Giving Parkinson's Disease a Kung Fu Kick
Keeping active may help slow the loss of function in neurological diseases.
Posted December 8, 2015
Martial arts may be able to help with the rate of decline in Parkinson's disease, a progressive degeneration of the brain. It is associated with loss of dopamine transmission within clusters of neurons collectively called the "basal ganglia." Early symptoms of Parkinson's include motor deficits like tremors, rigidity of the muscles, slow and inaccurate movement, followed by later cognitive decline and dementia.
As Giovanni Abbruzzese and colleagues in Genoa, Italy have pointed out in a recent paper in "Parkinsonism and Related Disorders," that physical rehabilitation has typically been considered an occasional addition to pharmacological and surgical treatments for Parkinson's. There is a growing body of evidence, they point out, that physical rehabilitation—including appropriate martial arts training—can help reduce the decline of disability in Parkinson's and does so through adaptive neuroplasticity.
Someone with Parkinson's usually have significant problems with balance control.
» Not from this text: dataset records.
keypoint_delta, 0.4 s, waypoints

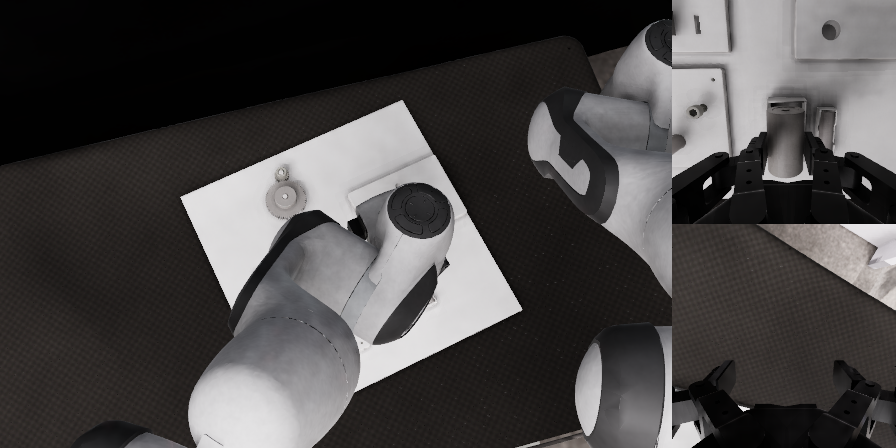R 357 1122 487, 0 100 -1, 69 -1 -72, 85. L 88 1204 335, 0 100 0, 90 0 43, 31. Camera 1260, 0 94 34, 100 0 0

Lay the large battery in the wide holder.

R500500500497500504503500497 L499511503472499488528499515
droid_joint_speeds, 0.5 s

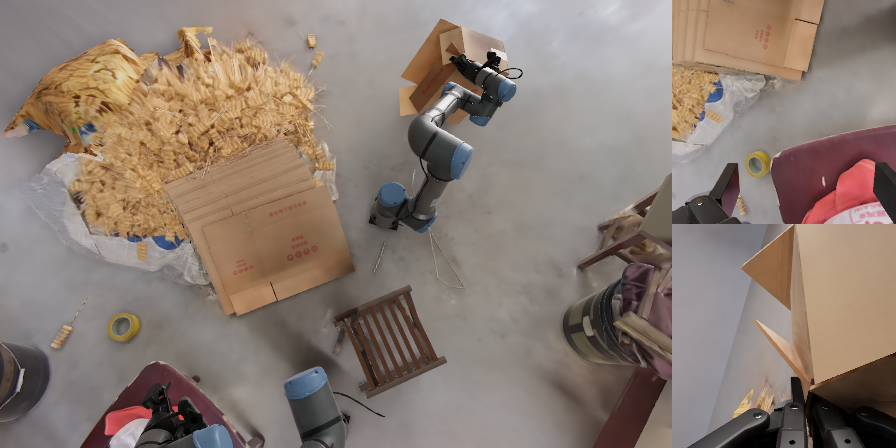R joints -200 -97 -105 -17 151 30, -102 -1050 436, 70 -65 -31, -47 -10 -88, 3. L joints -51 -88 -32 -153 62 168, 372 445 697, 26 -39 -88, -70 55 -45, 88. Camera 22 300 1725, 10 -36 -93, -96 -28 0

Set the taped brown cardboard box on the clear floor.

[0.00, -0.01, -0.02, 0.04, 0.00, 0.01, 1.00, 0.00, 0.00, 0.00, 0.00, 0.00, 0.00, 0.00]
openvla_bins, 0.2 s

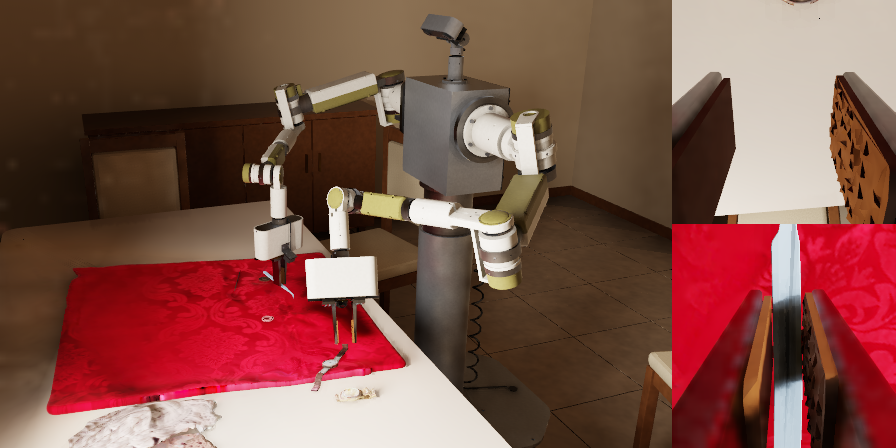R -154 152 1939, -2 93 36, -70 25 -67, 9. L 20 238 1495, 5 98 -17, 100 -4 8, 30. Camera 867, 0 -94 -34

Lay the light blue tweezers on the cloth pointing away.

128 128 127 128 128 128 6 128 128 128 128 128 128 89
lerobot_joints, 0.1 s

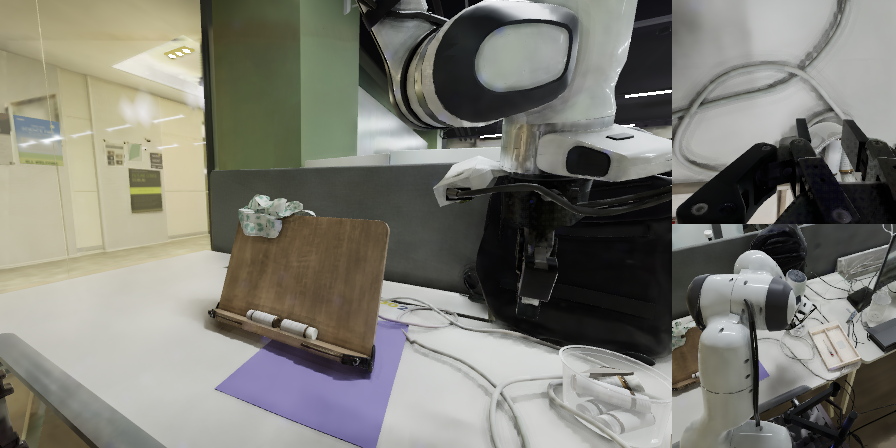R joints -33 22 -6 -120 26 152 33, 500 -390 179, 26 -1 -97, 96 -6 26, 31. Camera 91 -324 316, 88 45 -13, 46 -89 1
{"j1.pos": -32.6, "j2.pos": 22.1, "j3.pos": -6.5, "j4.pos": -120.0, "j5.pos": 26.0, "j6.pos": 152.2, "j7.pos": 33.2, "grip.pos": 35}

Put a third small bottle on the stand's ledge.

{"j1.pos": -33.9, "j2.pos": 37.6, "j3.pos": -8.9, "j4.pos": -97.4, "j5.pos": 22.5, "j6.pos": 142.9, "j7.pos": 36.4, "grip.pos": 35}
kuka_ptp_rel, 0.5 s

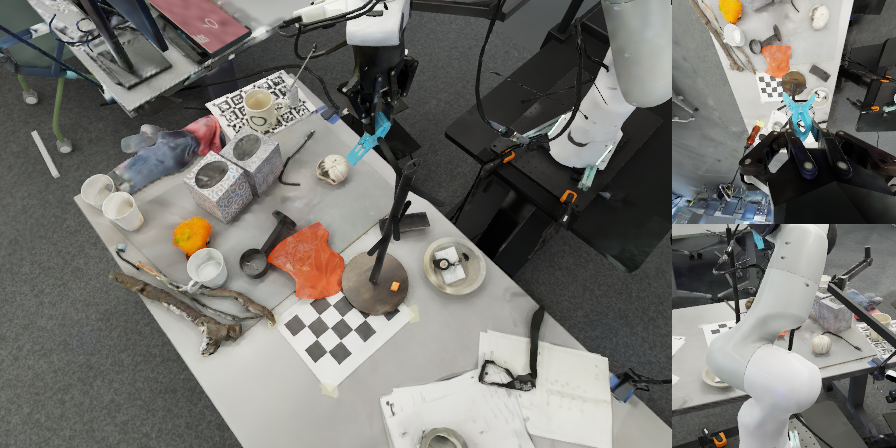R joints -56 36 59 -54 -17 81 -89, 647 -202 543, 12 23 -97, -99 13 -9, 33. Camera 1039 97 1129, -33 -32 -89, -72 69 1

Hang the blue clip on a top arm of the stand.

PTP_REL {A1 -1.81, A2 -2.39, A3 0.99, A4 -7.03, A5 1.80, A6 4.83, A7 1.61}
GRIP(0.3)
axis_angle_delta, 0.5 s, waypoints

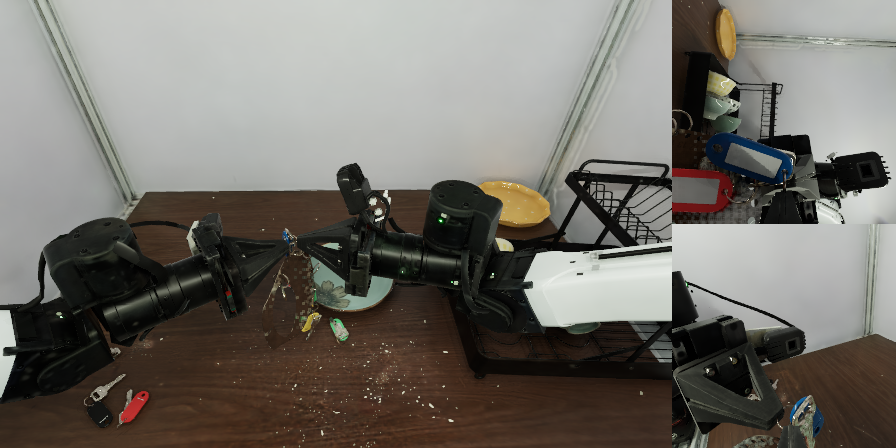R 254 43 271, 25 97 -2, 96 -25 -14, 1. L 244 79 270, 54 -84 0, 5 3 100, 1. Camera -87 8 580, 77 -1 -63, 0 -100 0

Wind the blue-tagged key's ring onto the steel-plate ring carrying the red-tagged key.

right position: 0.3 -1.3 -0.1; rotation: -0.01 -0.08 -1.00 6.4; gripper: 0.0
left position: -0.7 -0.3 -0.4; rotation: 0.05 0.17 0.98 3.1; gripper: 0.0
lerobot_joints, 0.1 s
When trying to move around, poor balance control leads to a higher risk of falls. Fuzhong Li and others in Oregon, wanted to know if tai chi chu'an, a form of Chinese martial art that helps with balance control and many other issues in young and old, could have a beneficial effect on those with Parkinson's.
Li and colleagues published the results of their randomized control trial "Tai Chi and Postural Stability in Patients with Parkinson's Disease" in the New England Journal of Medicine. Twice each week for 24 weeks participants (who had "mild" to "moderate" impairments) in the trial performed 60 minutes of either tai chi, resistance training, or stretching.
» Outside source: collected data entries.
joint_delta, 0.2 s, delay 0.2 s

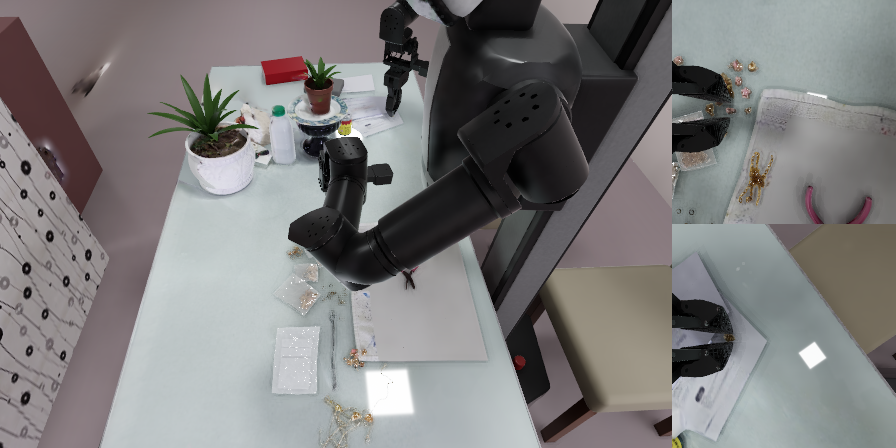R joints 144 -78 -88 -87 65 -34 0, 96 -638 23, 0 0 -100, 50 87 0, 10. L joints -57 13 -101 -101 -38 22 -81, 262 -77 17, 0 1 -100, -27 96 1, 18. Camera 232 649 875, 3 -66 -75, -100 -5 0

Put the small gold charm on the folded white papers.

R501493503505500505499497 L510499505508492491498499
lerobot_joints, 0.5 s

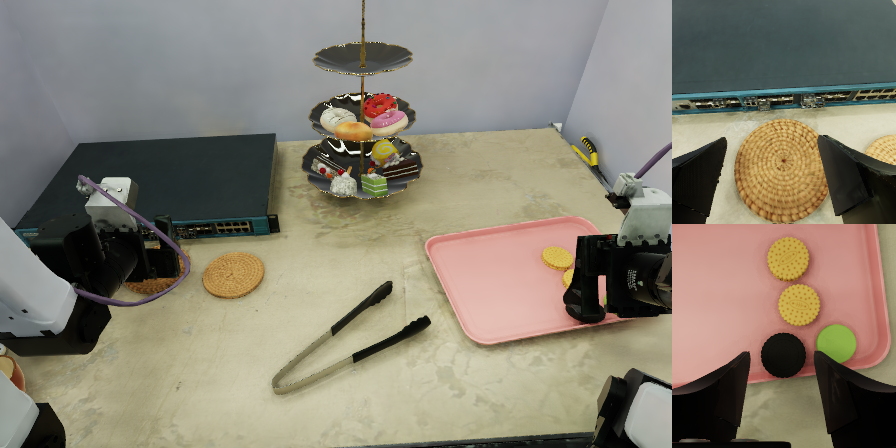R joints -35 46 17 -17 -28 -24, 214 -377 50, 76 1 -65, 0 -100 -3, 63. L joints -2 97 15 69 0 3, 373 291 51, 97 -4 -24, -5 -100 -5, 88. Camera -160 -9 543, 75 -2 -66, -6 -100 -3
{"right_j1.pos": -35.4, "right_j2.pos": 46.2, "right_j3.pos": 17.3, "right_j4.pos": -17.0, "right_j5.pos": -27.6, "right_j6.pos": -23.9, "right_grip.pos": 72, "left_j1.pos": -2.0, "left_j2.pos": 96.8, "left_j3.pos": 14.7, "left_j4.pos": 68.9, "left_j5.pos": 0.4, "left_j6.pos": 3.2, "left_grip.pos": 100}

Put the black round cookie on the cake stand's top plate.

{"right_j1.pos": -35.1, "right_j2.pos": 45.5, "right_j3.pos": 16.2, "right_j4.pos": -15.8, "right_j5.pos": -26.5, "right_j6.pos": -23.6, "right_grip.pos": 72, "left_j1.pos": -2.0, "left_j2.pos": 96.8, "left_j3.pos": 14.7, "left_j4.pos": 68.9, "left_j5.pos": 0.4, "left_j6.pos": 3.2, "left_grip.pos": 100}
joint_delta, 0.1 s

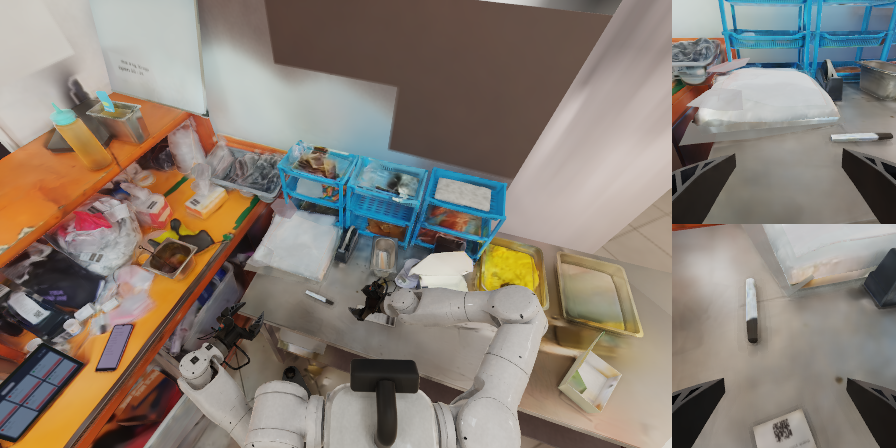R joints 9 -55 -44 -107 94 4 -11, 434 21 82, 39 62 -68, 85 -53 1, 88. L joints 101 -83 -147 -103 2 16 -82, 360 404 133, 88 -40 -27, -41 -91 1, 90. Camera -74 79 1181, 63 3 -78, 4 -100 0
Tai chi training improved the maximum range and directional control of standing balance, as well as stride length during stepping and functional reach. There were some enhanced benefits compared to stretching or resistance training as well, suggesting an all encompassing intervention should likely include all 3 things for the most benefit.
In my view the really important concept that is captured in studies like those above is moving beyond concerns for cure. Biomedical science does not currently have a cure for Parkinson's. But if we flip the concept around and think instead about slowing down the progress of the disease, rehabilitation can now be seen as an important activity to include in management.
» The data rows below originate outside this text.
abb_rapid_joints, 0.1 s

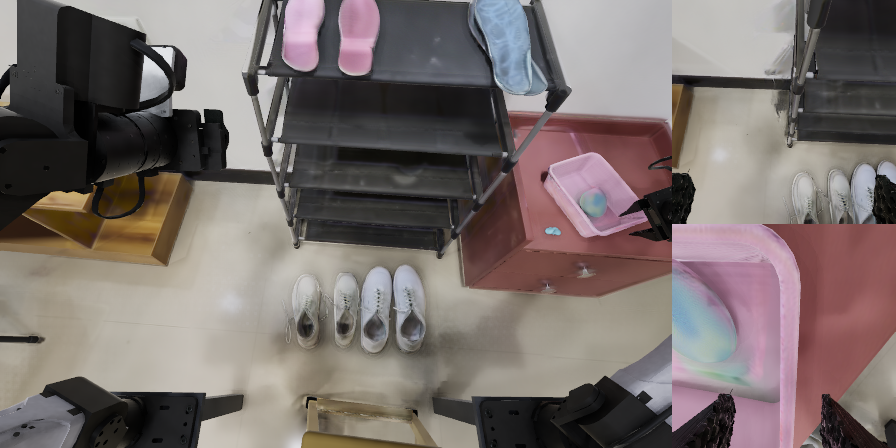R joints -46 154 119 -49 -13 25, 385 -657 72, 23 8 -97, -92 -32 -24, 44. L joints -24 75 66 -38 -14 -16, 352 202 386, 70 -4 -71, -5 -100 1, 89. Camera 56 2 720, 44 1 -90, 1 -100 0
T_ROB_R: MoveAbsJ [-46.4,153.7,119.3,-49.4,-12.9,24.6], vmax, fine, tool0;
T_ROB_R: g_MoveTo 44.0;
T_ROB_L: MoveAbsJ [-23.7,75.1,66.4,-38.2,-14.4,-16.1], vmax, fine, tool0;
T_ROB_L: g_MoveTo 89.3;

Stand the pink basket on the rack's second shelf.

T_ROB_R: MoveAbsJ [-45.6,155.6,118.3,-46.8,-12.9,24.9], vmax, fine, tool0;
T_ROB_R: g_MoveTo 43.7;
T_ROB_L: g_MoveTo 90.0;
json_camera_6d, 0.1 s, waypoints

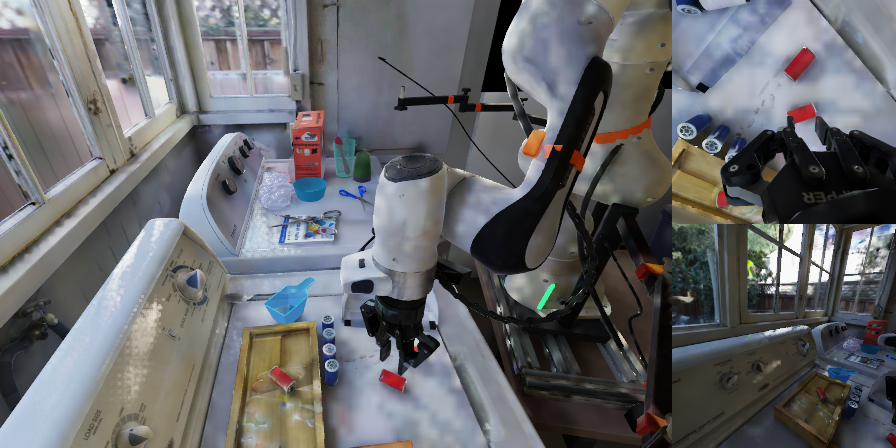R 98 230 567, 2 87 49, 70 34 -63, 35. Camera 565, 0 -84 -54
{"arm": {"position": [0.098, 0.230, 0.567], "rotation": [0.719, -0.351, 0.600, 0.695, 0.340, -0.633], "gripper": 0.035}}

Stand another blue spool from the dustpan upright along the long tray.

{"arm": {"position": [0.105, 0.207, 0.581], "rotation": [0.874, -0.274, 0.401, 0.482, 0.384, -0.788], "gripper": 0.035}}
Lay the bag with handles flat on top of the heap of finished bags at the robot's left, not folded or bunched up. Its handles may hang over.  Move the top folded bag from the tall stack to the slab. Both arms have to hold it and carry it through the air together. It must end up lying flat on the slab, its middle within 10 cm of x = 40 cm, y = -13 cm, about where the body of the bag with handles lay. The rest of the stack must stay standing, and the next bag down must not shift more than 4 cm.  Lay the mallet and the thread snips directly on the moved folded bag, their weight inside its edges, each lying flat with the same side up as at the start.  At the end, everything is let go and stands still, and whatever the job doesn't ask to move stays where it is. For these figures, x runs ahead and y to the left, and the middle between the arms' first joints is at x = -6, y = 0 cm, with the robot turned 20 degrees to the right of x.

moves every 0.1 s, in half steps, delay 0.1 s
More work in this area is needed but the takeaway is that engaging in meaningful physical activity can tap into fundamental principles of our biology across our entire lifespans. People are animals too, and all animals need to move. Physical activity is a key factor in keeping human bodies healthy and well.
The evidence shows that physical activity can serve an important rehabilitative role in neurological disorders. Especially physical activities like martial arts that challenge coordination within the motor and sensory systems found in our brains and spinal cords.
Brain plasticity has no expiration date. It's up to us to take those steps—or kicks—in as helpful a direction as we can manage.